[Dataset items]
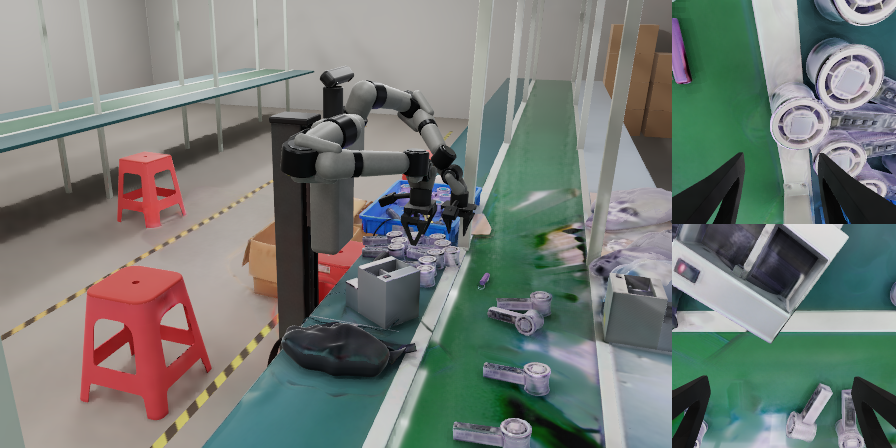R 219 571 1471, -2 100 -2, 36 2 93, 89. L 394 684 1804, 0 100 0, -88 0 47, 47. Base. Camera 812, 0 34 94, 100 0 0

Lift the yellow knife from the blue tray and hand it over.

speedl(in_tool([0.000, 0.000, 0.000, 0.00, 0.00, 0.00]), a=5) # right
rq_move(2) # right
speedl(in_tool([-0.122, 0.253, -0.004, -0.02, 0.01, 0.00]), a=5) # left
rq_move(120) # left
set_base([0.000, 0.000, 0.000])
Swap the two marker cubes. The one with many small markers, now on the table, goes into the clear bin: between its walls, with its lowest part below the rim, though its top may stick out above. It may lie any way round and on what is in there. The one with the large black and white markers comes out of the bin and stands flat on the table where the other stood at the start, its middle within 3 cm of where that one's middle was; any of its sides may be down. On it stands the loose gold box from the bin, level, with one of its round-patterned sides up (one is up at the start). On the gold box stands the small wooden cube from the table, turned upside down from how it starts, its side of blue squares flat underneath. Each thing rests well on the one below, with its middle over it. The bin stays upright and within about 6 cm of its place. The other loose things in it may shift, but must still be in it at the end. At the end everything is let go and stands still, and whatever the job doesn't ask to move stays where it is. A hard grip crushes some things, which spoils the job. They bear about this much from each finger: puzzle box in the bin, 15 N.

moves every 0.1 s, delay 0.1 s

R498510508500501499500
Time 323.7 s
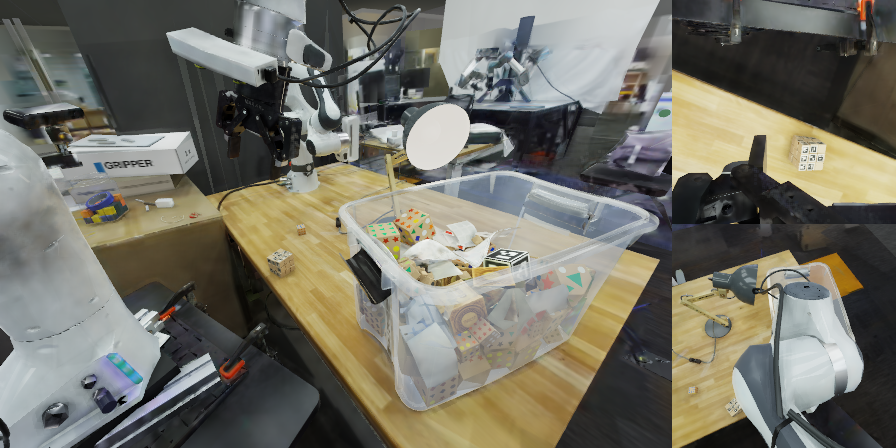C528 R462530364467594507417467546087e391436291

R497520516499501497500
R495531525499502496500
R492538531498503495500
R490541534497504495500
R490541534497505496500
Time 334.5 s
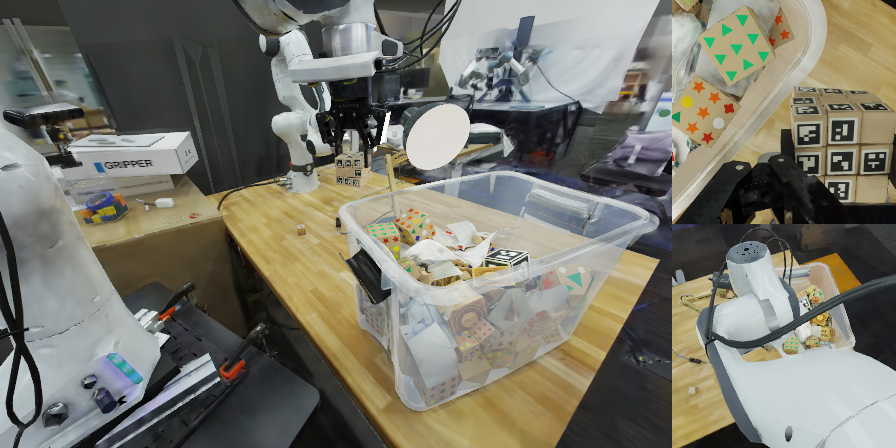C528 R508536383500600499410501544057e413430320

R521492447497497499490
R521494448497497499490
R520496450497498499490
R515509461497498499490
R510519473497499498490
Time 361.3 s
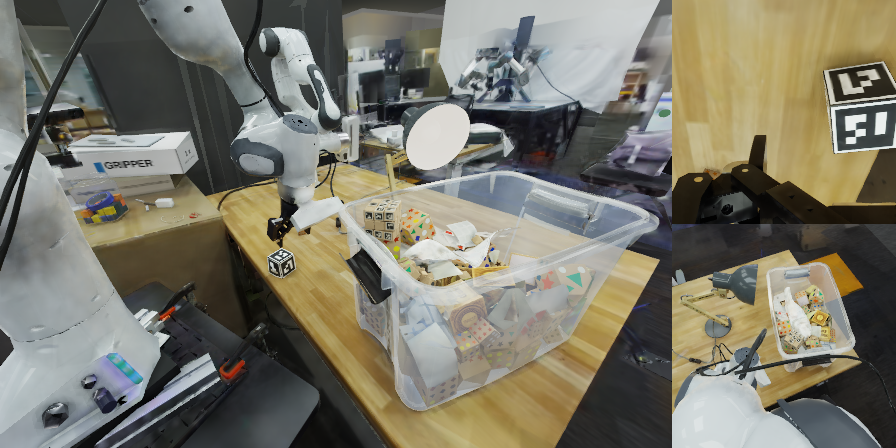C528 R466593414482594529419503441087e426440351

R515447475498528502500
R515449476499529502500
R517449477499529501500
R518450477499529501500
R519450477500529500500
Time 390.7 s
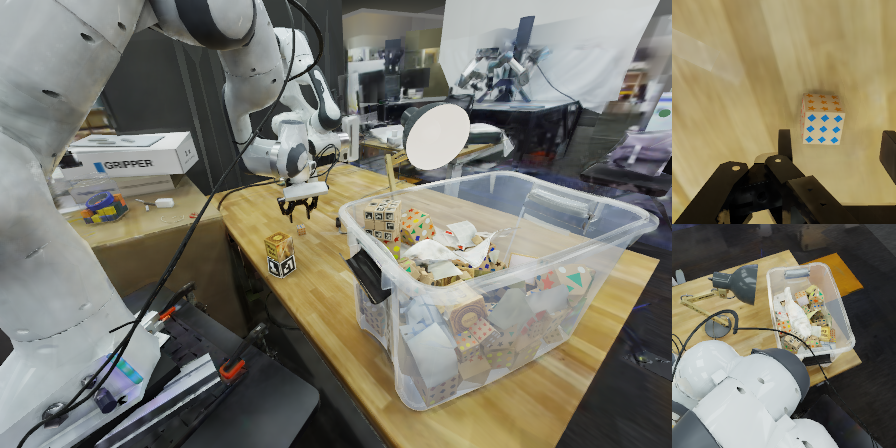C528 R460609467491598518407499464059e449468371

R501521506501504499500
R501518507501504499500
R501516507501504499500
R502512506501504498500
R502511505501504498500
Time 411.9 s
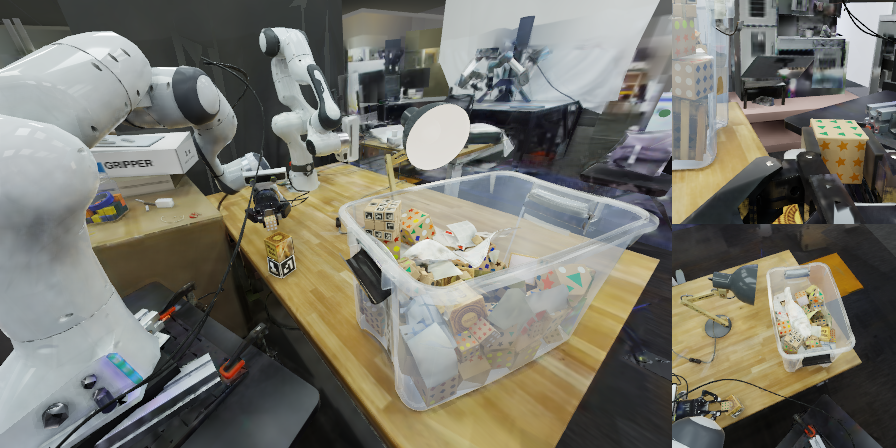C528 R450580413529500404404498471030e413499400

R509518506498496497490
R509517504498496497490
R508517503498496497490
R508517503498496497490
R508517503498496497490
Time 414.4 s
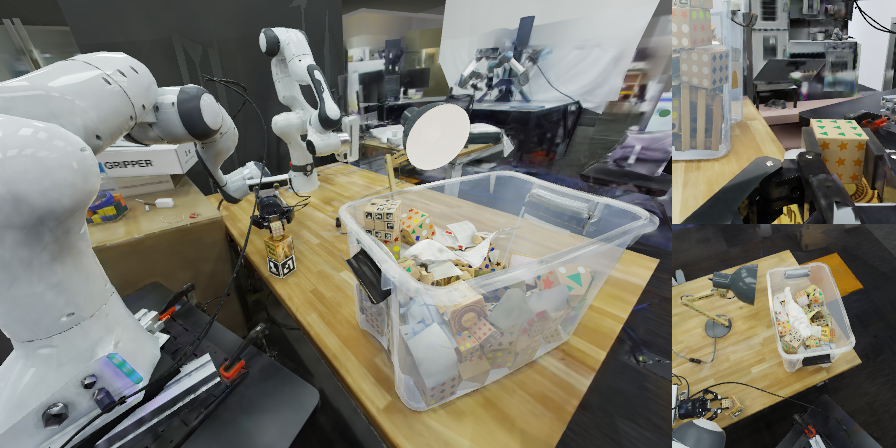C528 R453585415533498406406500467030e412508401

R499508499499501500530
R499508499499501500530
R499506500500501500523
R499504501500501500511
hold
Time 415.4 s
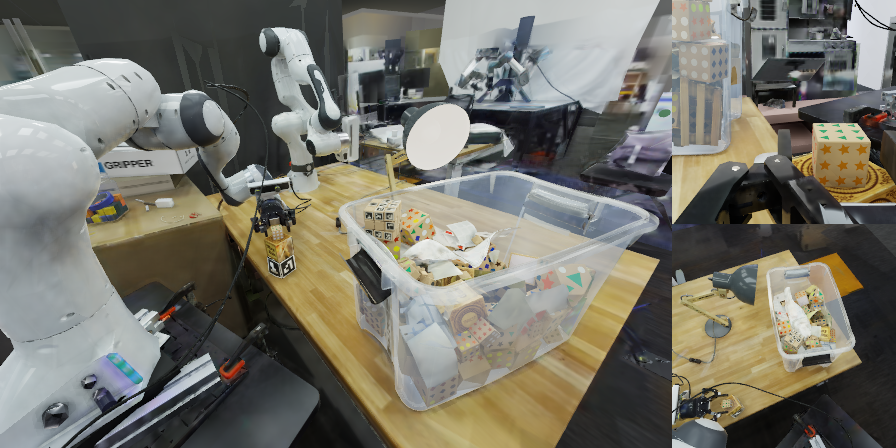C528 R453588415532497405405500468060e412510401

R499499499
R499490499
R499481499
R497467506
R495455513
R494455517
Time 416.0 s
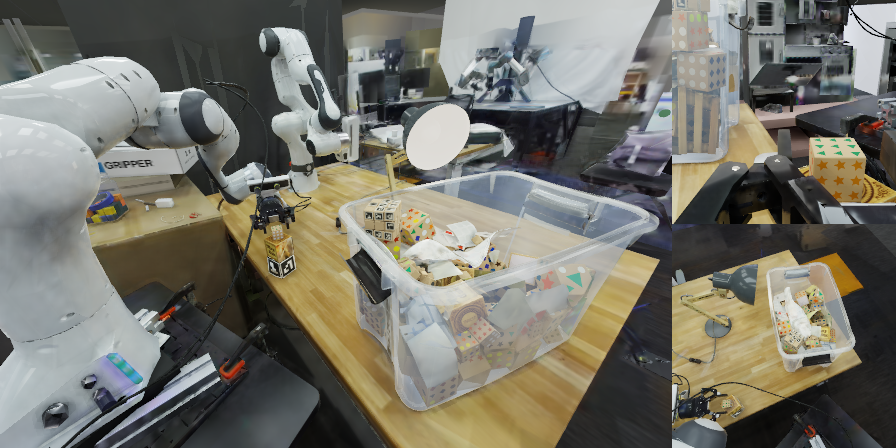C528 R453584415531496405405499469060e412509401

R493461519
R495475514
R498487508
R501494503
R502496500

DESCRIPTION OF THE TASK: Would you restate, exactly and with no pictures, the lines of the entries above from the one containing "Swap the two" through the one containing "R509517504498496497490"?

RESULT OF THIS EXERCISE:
Swap the two marker cubes. The one with many small markers, now on the table, goes into the clear bin: between its walls, with its lowest part below the rim, though its top may stick out above. It may lie any way round and on what is in there. The one with the large black and white markers comes out of the bin and stands flat on the table where the other stood at the start, its middle within 3 cm of where that one's middle was; any of its sides may be down. On it stands the loose gold box from the bin, level, with one of its round-patterned sides up (one is up at the start). On the gold box stands the small wooden cube from the table, turned upside down from how it starts, its side of blue squares flat underneath. Each thing rests well on the one below, with its middle over it. The bin stays upright and within about 6 cm of its place. The other loose things in it may shift, but must still be in it at the end. At the end everything is let go and stands still, and whatever the job doesn't ask to move stays where it is. A hard grip crushes some things, which spoils the job. They bear about this much from each finger: puzzle box in the bin, 15 N.

moves every 0.1 s, delay 0.1 s

R498510508500501499500
Time 323.7 s
C528 R462530364467594507417467546087e391436291

R497520516499501497500
R495531525499502496500
R492538531498503495500
R490541534497504495500
R490541534497505496500
Time 334.5 s
C528 R508536383500600499410501544057e413430320

R521492447497497499490
R521494448497497499490
R520496450497498499490
R515509461497498499490
R510519473497499498490
Time 361.3 s
C528 R466593414482594529419503441087e426440351

R515447475498528502500
R515449476499529502500
R517449477499529501500
R518450477499529501500
R519450477500529500500
Time 390.7 s
C528 R460609467491598518407499464059e449468371

R501521506501504499500
R501518507501504499500
R501516507501504499500
R502512506501504498500
R502511505501504498500
Time 411.9 s
C528 R450580413529500404404498471030e413499400

R509518506498496497490
R509517504498496497490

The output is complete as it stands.